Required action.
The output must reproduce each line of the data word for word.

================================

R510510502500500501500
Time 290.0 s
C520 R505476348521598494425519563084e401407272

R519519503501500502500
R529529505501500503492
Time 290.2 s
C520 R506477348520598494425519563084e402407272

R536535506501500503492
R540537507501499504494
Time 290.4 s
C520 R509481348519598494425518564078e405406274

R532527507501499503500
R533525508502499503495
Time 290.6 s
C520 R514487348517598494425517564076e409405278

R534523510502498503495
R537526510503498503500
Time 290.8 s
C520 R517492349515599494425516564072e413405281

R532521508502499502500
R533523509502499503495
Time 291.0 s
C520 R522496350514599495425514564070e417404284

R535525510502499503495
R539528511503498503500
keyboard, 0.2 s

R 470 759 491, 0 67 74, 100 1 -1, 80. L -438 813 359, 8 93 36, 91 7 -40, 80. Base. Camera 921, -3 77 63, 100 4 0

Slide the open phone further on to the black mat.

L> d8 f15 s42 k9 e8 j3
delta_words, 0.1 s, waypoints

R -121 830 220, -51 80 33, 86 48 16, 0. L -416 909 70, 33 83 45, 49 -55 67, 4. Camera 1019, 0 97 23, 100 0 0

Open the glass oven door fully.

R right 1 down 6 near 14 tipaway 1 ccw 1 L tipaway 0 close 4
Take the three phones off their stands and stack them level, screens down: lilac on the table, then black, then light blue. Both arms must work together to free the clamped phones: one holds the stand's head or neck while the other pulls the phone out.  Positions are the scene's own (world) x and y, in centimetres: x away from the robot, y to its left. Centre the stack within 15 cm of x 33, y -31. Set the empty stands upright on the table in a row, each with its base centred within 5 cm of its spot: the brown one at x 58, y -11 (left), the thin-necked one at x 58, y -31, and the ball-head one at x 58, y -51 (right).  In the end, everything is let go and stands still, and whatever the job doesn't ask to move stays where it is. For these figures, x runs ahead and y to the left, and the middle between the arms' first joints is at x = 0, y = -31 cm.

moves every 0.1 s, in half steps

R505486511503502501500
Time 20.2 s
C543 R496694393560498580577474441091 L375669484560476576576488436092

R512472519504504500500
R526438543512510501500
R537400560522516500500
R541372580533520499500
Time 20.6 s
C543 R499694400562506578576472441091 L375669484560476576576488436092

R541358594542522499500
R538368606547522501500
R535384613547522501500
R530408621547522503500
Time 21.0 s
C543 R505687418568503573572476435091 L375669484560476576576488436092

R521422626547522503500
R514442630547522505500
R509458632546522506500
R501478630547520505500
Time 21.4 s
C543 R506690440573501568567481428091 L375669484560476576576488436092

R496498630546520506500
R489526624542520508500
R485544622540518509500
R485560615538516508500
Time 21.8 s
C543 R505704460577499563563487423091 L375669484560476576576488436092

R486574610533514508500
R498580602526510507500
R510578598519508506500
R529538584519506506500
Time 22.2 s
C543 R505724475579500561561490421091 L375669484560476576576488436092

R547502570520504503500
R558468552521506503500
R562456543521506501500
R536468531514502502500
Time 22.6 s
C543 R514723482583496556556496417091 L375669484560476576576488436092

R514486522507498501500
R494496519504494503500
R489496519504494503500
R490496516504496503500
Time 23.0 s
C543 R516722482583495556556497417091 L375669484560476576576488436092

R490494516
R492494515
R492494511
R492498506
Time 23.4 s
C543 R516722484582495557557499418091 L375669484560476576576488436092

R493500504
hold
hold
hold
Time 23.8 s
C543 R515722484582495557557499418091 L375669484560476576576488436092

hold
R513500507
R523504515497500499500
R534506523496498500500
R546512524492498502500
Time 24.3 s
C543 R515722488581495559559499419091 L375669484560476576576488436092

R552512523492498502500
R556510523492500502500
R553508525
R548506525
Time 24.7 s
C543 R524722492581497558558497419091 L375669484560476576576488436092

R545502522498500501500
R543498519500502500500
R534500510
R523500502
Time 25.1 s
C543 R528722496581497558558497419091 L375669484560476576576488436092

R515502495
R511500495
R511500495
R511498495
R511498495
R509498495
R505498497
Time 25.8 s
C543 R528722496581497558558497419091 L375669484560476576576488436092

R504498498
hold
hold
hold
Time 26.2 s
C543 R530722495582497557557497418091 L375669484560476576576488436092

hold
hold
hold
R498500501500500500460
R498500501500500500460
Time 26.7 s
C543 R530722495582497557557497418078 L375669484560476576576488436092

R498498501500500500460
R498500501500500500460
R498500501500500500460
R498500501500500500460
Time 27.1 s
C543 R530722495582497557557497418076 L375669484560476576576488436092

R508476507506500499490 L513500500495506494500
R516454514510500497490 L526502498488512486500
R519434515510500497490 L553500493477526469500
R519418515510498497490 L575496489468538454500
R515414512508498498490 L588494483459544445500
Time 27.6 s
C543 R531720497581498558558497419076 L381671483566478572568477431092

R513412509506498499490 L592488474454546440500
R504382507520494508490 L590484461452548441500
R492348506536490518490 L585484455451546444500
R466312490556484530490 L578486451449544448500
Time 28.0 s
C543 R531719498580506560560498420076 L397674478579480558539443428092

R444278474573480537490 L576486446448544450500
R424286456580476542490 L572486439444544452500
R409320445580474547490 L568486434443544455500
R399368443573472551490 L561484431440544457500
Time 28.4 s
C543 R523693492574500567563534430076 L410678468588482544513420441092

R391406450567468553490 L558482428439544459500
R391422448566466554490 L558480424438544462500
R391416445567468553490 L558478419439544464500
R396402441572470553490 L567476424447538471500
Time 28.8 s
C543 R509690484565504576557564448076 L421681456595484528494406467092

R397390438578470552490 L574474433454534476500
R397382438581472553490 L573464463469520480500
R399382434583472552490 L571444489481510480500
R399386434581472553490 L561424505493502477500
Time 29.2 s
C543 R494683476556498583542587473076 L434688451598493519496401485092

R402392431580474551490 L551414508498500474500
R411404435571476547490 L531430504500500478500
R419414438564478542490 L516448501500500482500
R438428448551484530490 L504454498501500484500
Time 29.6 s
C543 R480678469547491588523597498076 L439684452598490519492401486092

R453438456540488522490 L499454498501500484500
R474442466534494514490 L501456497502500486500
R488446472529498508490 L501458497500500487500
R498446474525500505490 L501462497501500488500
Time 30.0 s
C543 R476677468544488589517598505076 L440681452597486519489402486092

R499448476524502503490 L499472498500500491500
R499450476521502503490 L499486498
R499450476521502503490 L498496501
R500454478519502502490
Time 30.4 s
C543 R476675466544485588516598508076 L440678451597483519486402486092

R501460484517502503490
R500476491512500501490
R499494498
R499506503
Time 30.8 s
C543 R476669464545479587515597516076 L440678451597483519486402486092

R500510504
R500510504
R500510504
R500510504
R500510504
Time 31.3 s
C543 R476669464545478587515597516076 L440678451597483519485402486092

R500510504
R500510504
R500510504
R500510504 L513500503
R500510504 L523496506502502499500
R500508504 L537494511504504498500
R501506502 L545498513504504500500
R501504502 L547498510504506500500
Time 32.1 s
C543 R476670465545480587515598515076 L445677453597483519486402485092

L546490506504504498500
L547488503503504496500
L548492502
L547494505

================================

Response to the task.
R510510502500500501500
Time 290.0 s
C520 R505476348521598494425519563084e401407272

R519519503501500502500
R529529505501500503492
Time 290.2 s
C520 R506477348520598494425519563084e402407272

R536535506501500503492
R540537507501499504494
Time 290.4 s
C520 R509481348519598494425518564078e405406274

R532527507501499503500
R533525508502499503495
Time 290.6 s
C520 R514487348517598494425517564076e409405278

R534523510502498503495
R537526510503498503500
Time 290.8 s
C520 R517492349515599494425516564072e413405281

R532521508502499502500
R533523509502499503495
Time 291.0 s
C520 R522496350514599495425514564070e417404284

R535525510502499503495
R539528511503498503500
keyboard, 0.2 s

R 470 759 491, 0 67 74, 100 1 -1, 80. L -438 813 359, 8 93 36, 91 7 -40, 80. Base. Camera 921, -3 77 63, 100 4 0

Slide the open phone further on to the black mat.

L> d8 f15 s42 k9 e8 j3
delta_words, 0.1 s, waypoints

R -121 830 220, -51 80 33, 86 48 16, 0. L -416 909 70, 33 83 45, 49 -55 67, 4. Camera 1019, 0 97 23, 100 0 0

Open the glass oven door fully.

R right 1 down 6 near 14 tipaway 1 ccw 1 L tipaway 0 close 4
Take the three phones off their stands and stack them level, screens down: lilac on the table, then black, then light blue. Both arms must work together to free the clamped phones: one holds the stand's head or neck while the other pulls the phone out.  Positions are the scene's own (world) x and y, in centimetres: x away from the robot, y to its left. Centre the stack within 15 cm of x 33, y -31. Set the empty stands upright on the table in a row, each with its base centred within 5 cm of its spot: the brown one at x 58, y -11 (left), the thin-necked one at x 58, y -31, and the ball-head one at x 58, y -51 (right).  In the end, everything is let go and stands still, and whatever the job doesn't ask to move stays where it is. For these figures, x runs ahead and y to the left, and the middle between the arms' first joints is at x = 0, y = -31 cm.

moves every 0.1 s, in half steps

R505486511503502501500
Time 20.2 s
C543 R496694393560498580577474441091 L375669484560476576576488436092

R512472519504504500500
R526438543512510501500
R537400560522516500500
R541372580533520499500
Time 20.6 s
C543 R499694400562506578576472441091 L375669484560476576576488436092

R541358594542522499500
R538368606547522501500
R535384613547522501500
R530408621547522503500
Time 21.0 s
C543 R505687418568503573572476435091 L375669484560476576576488436092

R521422626547522503500
R514442630547522505500
R509458632546522506500
R501478630547520505500
Time 21.4 s
C543 R506690440573501568567481428091 L375669484560476576576488436092

R496498630546520506500
R489526624542520508500
R485544622540518509500
R485560615538516508500
Time 21.8 s
C543 R505704460577499563563487423091 L375669484560476576576488436092

R486574610533514508500
R498580602526510507500
R510578598519508506500
R529538584519506506500
Time 22.2 s
C543 R505724475579500561561490421091 L375669484560476576576488436092

R547502570520504503500
R558468552521506503500
R562456543521506501500
R536468531514502502500
Time 22.6 s
C543 R514723482583496556556496417091 L375669484560476576576488436092

R514486522507498501500
R494496519504494503500
R489496519504494503500
R490496516504496503500
Time 23.0 s
C543 R516722482583495556556497417091 L375669484560476576576488436092

R490494516
R492494515
R492494511
R492498506
Time 23.4 s
C543 R516722484582495557557499418091 L375669484560476576576488436092

R493500504
hold
hold
hold
Time 23.8 s
C543 R515722484582495557557499418091 L375669484560476576576488436092

hold
R513500507
R523504515497500499500
R534506523496498500500
R546512524492498502500
Time 24.3 s
C543 R515722488581495559559499419091 L375669484560476576576488436092

R552512523492498502500
R556510523492500502500
R553508525
R548506525
Time 24.7 s
C543 R524722492581497558558497419091 L375669484560476576576488436092

R545502522498500501500
R543498519500502500500
R534500510
R523500502
Time 25.1 s
C543 R528722496581497558558497419091 L375669484560476576576488436092

R515502495
R511500495
R511500495
R511498495
R511498495
R509498495
R505498497
Time 25.8 s
C543 R528722496581497558558497419091 L375669484560476576576488436092

R504498498
hold
hold
hold
Time 26.2 s
C543 R530722495582497557557497418091 L375669484560476576576488436092

hold
hold
hold
R498500501500500500460
R498500501500500500460
Time 26.7 s
C543 R530722495582497557557497418078 L375669484560476576576488436092

R498498501500500500460
R498500501500500500460
R498500501500500500460
R498500501500500500460
Time 27.1 s
C543 R530722495582497557557497418076 L375669484560476576576488436092

R508476507506500499490 L513500500495506494500
R516454514510500497490 L526502498488512486500
R519434515510500497490 L553500493477526469500
R519418515510498497490 L575496489468538454500
R515414512508498498490 L588494483459544445500
Time 27.6 s
C543 R531720497581498558558497419076 L381671483566478572568477431092

R513412509506498499490 L592488474454546440500
R504382507520494508490 L590484461452548441500
R492348506536490518490 L585484455451546444500
R466312490556484530490 L578486451449544448500
Time 28.0 s
C543 R531719498580506560560498420076 L397674478579480558539443428092

R444278474573480537490 L576486446448544450500
R424286456580476542490 L572486439444544452500
R409320445580474547490 L568486434443544455500
R399368443573472551490 L561484431440544457500
Time 28.4 s
C543 R523693492574500567563534430076 L410678468588482544513420441092

R391406450567468553490 L558482428439544459500
R391422448566466554490 L558480424438544462500
R391416445567468553490 L558478419439544464500
R396402441572470553490 L567476424447538471500
Time 28.8 s
C543 R509690484565504576557564448076 L421681456595484528494406467092

R397390438578470552490 L574474433454534476500
R397382438581472553490 L573464463469520480500
R399382434583472552490 L571444489481510480500
R399386434581472553490 L561424505493502477500
Time 29.2 s
C543 R494683476556498583542587473076 L434688451598493519496401485092

R402392431580474551490 L551414508498500474500
R411404435571476547490 L531430504500500478500
R419414438564478542490 L516448501500500482500
R438428448551484530490 L504454498501500484500
Time 29.6 s
C543 R480678469547491588523597498076 L439684452598490519492401486092

R453438456540488522490 L499454498501500484500
R474442466534494514490 L501456497502500486500
R488446472529498508490 L501458497500500487500
R498446474525500505490 L501462497501500488500
Time 30.0 s
C543 R476677468544488589517598505076 L440681452597486519489402486092

R499448476524502503490 L499472498500500491500
R499450476521502503490 L499486498
R499450476521502503490 L498496501
R500454478519502502490
Time 30.4 s
C543 R476675466544485588516598508076 L440678451597483519486402486092

R501460484517502503490
R500476491512500501490
R499494498
R499506503
Time 30.8 s
C543 R476669464545479587515597516076 L440678451597483519486402486092

R500510504
R500510504
R500510504
R500510504
R500510504
Time 31.3 s
C543 R476669464545478587515597516076 L440678451597483519485402486092

R500510504
R500510504
R500510504
R500510504 L513500503
R500510504 L523496506502502499500
R500508504 L537494511504504498500
R501506502 L545498513504504500500
R501504502 L547498510504506500500
Time 32.1 s
C543 R476670465545480587515598515076 L445677453597483519486402485092

L546490506504504498500
L547488503503504496500
L548492502
L547494505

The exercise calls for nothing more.